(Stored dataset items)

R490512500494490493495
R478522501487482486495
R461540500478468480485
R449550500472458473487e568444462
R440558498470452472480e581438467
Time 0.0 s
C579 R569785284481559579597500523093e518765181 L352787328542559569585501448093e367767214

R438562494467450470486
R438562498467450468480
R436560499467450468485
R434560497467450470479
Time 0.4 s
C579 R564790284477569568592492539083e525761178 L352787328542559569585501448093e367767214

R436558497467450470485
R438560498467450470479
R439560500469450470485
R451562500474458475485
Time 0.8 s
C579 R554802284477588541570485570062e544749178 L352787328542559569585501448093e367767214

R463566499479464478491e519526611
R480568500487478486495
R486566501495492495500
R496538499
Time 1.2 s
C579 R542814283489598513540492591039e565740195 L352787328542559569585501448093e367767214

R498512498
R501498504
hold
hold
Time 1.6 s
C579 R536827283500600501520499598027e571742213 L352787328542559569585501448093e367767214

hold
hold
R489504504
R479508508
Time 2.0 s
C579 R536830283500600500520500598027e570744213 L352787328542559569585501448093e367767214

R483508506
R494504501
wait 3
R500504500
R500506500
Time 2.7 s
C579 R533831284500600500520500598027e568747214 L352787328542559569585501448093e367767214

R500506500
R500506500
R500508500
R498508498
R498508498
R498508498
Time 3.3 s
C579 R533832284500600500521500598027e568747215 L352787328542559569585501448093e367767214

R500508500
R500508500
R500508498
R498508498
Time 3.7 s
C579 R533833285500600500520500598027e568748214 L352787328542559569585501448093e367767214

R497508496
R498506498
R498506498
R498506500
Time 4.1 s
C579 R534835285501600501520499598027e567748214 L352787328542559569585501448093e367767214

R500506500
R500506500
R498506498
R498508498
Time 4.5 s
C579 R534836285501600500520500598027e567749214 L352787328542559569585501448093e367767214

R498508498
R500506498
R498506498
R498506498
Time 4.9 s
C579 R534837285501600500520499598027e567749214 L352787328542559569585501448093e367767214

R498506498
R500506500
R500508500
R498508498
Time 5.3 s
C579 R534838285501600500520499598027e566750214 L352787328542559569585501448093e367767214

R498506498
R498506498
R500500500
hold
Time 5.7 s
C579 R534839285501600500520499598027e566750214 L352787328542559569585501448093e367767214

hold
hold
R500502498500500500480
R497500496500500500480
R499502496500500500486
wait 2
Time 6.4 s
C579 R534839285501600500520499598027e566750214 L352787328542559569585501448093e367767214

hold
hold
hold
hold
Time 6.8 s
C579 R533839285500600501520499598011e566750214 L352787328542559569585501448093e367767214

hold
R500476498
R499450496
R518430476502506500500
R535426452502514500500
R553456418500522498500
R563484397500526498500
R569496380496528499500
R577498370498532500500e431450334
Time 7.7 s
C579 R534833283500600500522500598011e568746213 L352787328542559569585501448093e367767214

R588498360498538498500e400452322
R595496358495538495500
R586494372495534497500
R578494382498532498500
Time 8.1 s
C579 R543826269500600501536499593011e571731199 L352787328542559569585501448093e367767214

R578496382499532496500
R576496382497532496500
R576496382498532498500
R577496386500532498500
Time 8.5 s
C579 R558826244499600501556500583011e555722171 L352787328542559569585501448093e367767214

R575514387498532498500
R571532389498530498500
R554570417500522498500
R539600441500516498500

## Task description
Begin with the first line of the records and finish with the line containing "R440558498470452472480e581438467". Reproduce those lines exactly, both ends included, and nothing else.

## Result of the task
R490512500494490493495
R478522501487482486495
R461540500478468480485
R449550500472458473487e568444462
R440558498470452472480e581438467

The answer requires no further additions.